COSAS DE MI PUEBLO

Relato con origen : Castronuevo de los Arcos

En mi pueblo, había una costumbre que consistía en abrir una hoja de la puerta principal por la mañana, y cuando alguna casa estaba cerrada era señal de que algo le ocurría al dueño de la misma, por lo que, de forma tácita la primera vecina que pasaba se asomaba para preguntar e interesarse por su dueño. Eso me daba una gran sensación de seguridad, sobre todo cuando mi abuela enviudó, era mayor y vivía sola.

Castronuevo, además de ser un pueblo agrícola, contaba con ganadería variada y los quesos, que constituían un producto típico y apreciado, en un principio los fabricaba y vendía el señor Esteban en su propia casa. Recuerdo el olor penetrante a suero al pasar por los alrededores, y no olvido el placer con el que lo degustaba mi abuelo unido con uvas (ya se sabe el dicho: "uvas con queso saben a beso"). Años más tarde la fama y calidad de este producto ha sido galardonada con la seña de denominación de origen y en la actualidad nadie cuestiona el queso puro de oveja de Zamora, que se elabora en diferentes fábricas de la zona.
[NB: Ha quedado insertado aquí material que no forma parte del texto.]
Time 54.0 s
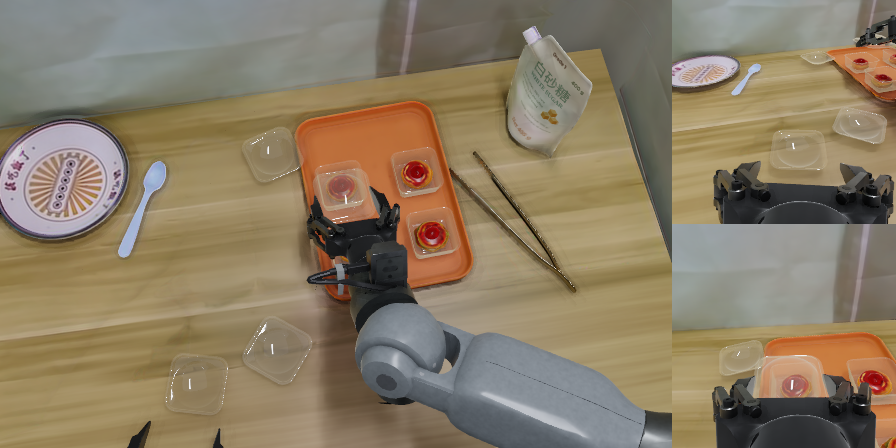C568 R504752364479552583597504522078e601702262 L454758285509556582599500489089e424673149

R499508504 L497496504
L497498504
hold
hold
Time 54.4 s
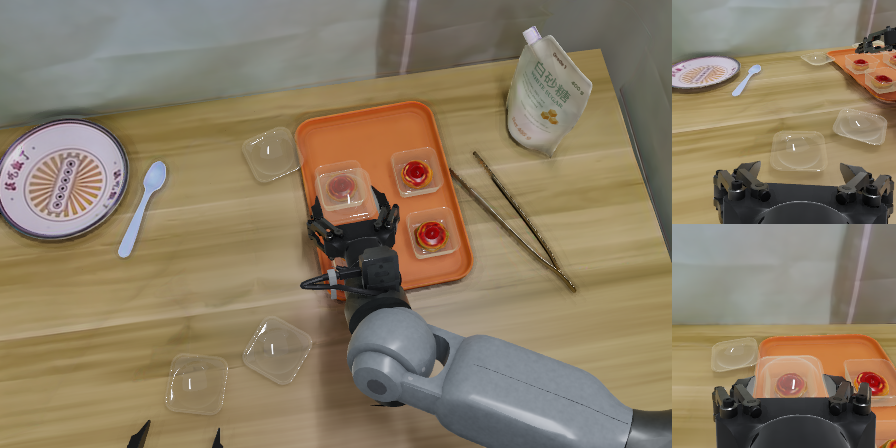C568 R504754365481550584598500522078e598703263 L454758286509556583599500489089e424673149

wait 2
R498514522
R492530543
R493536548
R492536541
Las distracciones eran escasas y el trabajo sin tregua. Los hombres tenían por costumbre, una vez llegaban de los campos o acababan sus tareas con el ganado, de reunirse en los bares del pueblo para tomar café y echar la partida: mus, garrafina, brisca, subastado etc. que, a veces solo era una excusa para pasar un rato de asueto tras una larga jornada de trabajo.
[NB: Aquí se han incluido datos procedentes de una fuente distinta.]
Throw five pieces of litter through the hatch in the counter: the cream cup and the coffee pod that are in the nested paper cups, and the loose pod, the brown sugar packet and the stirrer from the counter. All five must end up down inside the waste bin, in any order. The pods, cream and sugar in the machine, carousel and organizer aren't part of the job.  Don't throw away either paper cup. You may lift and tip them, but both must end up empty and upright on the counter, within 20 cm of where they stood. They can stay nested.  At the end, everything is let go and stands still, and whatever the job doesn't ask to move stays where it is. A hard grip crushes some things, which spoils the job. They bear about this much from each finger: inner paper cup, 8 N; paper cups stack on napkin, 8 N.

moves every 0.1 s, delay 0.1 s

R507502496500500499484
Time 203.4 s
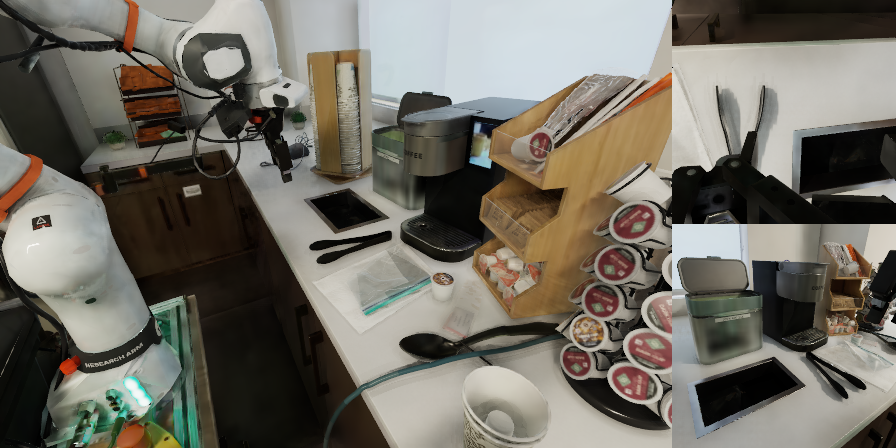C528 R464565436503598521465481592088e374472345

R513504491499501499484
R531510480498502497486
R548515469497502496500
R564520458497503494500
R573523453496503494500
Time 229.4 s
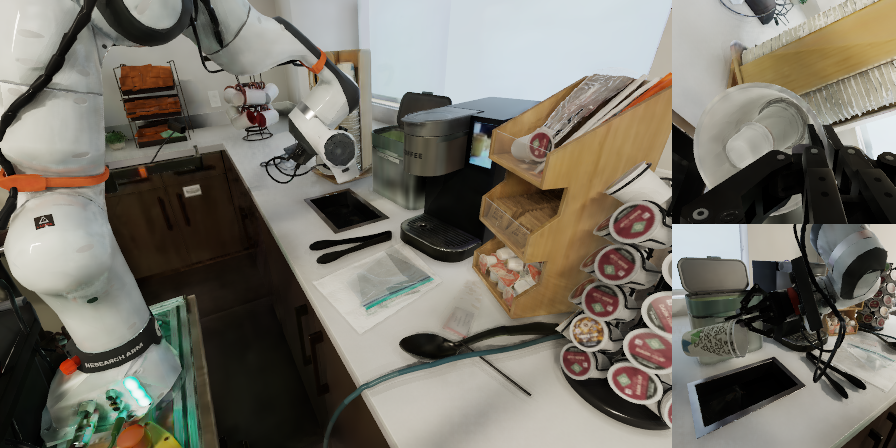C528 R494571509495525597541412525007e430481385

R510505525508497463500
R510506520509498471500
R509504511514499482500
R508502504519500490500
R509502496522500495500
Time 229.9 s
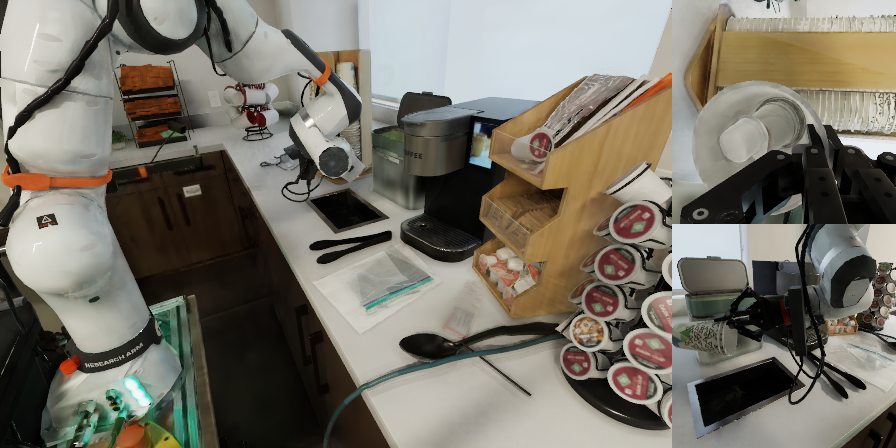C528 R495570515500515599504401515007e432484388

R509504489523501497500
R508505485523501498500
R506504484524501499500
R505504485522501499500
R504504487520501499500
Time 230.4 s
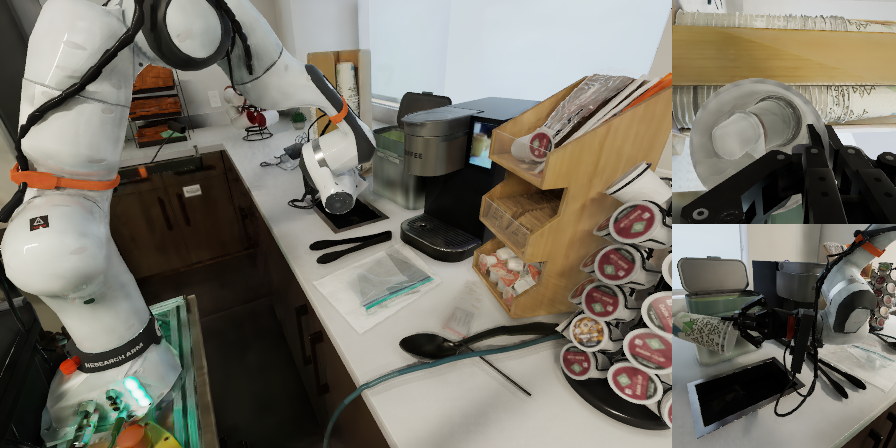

Las mujeres, sin embargo, no tenían entretenimientos conocidos y su vida se centraba en el interior de sus casas. Cuando llegó a algunas, la radio fue un aparato muy útil para ellas y contribuyó a que se formaran las famosas "portaladas", esto es, reunirse a la puerta de la casa un grupo de vecinas que, mientras escuchaban el programa femenino de moda en la época: radionovelas o los famosos "consejos de doña Elena Francis", cosían o hablaban entre ellas.
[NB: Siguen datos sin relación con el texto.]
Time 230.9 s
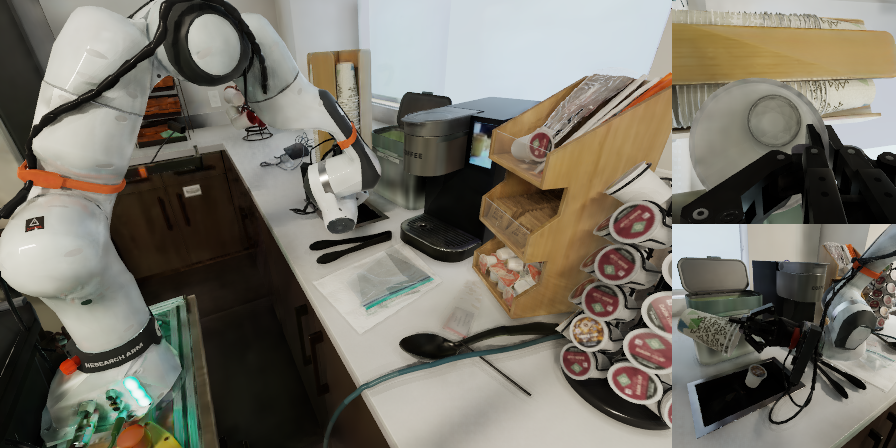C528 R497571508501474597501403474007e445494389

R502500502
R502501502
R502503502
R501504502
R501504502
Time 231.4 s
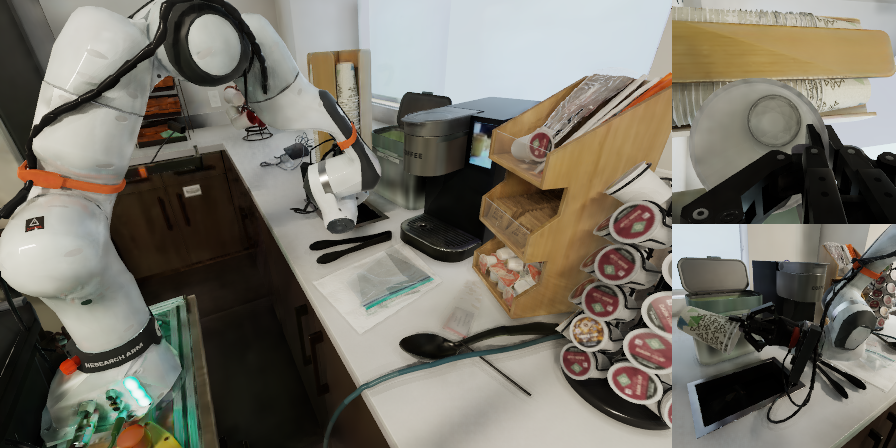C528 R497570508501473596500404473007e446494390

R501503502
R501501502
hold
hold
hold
En la España franquista, las cátedras ambulantes de la Sección Femenina contribuyeron a crear expectativas para las mujeres del entorno rural. Iban de pueblo en pueblo y a lo largo de 45 ó 60 días les enseñaban nociones básicas de: puericultura, higiene, economía doméstica, actividades como bordar o hacer manualidades y, por supuesto, un sometimiento al hombre como dueño absoluto, sin cuestionarse su propia libertad como mujeres, ni otra labor que no fuera el trabajar, tener hijos, y abogar por conceptos femeninos básicos como la limpieza, la decencia o el recato que imponía la religión.

A raíz de la proliferación de dichas cátedras, aprendieron a reunirse y a socializarse como grupo. Era una forma de incentivar la vida de aquellas mujeres que no tenían más distracción que un trabajo duro, rutinario y casi siempre sin demasiados alicientes.

Recuerdo con especial cariño a las vecinas que se juntaban en la portalada de casa de mi abuela Tarsila y que, sentadas en círculo, unas en los poyetes de piedra que jalonaban la entrada de la casa y otras en sillas bajas de mimbre, contaban historias, cosían, bordaban y pasaban la tarde. A mí me gustaba escuchar sus anécdotas, participar de las conversaciones o, simplemente enterarme de aquellos relatos de boca de mujeres que me redescubrían un mundo diferente.

A menudo mi abuelo Bernardino se unía al corro a la hora de merendar. ¡Parece que lo estoy viendo, con la rebanada de pan sobre la que ponía un trozo de queso y tocino en una mano, y en la otra el racimo de uvas y la navajita con la que iba cortando pequeñas porciones! Yo le miraba embelesada mientras comía en silencio; después, con un guiño cómplice, me miraba sonriendo a modo de despedida y se marchaba dejando al grupo con su charla.